Authorisation Number: 1012611913145

Ruling

Subject: GST and creditable acquisition

Question

Is the payment made by you to a certain group of entities known as B entities, established as a specifically approved Supplier under a specified funding program (the Program) to deliver specified supplies to another group of entities known as C entities, consideration for a creditable acquisition pursuant to section 11-5 of the GST Act?

Answer

No. As the supply to you is a GST-free supply, your acquisition is not a creditable acquisition.

Relevant facts and circumstances

This ruling is based on the facts stated in the description of the scheme that is set out below. If your circumstances are materially different from these facts, this ruling has no effect and you cannot rely on it. The fact sheet has more information about relying on your private ruling.

You are a government entity and registered for GST.

You provide a specified entitlement to C entities through the Program.

The Program provides a minimum entitlement to a subsidised item for C entities under certain conditions.

You invite B entities to participate in delivering a product to C entities.

An agreement (the Agreement) is negotiated individually with each of the B entities and do not include a specified contract value as funding is notionally attached to a C entity. A copy of the Agreement has been provided.

The Program provides flexibility for entity C to select a particular entity of their choice from a list of entities B and to negotiate the type of products they require. Amounts are allocated to each of C entities and paid to the approved B entity after the product has been delivered and a number of other conditions met.

If selected by a C entity, entity B delivers the product to entity C and submits data to you concerning the product delivered. After data validation, payment is made directly by you to entity B.

B entities are required to meet strict program requirements. These measures are designed to ensure efficient utilisation of funding under an entitlement model and the highest quality of product provision.

You provided a copy of the agreement and the policy in relation to the program.

Under the Program, an approved entity B holds an agreement with you to deliver a range of products for which B entities are approved. B entities may seek approval to add new or superseding products or remove products to this agreement at any point in time.

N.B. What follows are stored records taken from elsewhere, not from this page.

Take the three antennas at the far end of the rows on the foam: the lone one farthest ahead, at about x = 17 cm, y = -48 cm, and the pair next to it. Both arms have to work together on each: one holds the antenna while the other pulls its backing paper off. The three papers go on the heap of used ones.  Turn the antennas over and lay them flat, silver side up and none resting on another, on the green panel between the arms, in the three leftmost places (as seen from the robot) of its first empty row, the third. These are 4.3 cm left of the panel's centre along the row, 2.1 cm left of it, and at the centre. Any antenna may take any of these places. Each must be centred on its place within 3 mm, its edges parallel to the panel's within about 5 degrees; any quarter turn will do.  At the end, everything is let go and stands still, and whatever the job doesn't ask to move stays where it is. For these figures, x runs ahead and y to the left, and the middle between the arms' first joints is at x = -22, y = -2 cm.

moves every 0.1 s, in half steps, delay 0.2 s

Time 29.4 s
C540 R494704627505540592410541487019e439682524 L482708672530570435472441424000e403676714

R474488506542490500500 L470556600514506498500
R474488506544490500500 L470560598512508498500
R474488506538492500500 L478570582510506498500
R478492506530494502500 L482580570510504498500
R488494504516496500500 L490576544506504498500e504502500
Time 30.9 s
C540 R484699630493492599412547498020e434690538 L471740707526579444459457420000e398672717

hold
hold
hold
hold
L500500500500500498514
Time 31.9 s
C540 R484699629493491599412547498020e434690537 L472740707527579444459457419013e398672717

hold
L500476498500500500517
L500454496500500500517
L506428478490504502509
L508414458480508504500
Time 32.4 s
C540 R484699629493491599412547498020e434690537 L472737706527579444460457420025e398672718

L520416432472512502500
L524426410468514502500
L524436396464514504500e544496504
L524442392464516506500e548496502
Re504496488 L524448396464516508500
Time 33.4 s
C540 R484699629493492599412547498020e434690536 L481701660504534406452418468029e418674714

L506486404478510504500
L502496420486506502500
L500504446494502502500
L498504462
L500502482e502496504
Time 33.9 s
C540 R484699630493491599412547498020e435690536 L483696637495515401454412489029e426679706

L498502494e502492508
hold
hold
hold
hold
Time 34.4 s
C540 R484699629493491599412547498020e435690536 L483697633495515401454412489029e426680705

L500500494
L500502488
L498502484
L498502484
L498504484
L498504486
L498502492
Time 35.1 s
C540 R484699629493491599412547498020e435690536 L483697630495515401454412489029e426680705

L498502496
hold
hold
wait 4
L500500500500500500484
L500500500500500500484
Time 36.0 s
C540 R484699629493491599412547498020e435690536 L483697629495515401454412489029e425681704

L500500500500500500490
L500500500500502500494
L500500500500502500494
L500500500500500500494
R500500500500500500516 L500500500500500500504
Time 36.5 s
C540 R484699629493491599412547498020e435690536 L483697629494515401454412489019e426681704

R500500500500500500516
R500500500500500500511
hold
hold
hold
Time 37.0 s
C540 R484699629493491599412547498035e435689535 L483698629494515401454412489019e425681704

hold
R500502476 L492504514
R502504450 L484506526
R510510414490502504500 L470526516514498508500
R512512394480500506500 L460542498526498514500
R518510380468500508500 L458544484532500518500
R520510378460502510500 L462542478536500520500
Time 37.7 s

Relevant legislative provisions

A New Tax System (Goods and Services Tax) Act 1999 section 9-15

A New Tax System (Goods and Services Tax) Act 1999 section 11-5

A New Tax System (Goods and Services Tax) Act 1999 section 11-15

A New Tax System (Goods and Services Tax) Act 1999 section 11-20

A New Tax System (Goods and Services Tax) Act 1999 section ...

A New Tax System (Goods and Services Tax) Act 1999 section 195-1

Reasons for decision

Summary

The B entities are making a supply to you which is a supply of a specified product that is GST-free under section x of the GST Act. You are the recipient of the supply made by the B entities which is provided by the B entities to the C entities. As the supply to you is GST-free, you are not making a creditable acquisition in relation to the acquisition of the specified product.

Detailed reasoning

Note: In this ruling, unless otherwise stated,

    • all legislative references are to the A New Tax System (Goods and Services Tax) Act 1999 (GST Act)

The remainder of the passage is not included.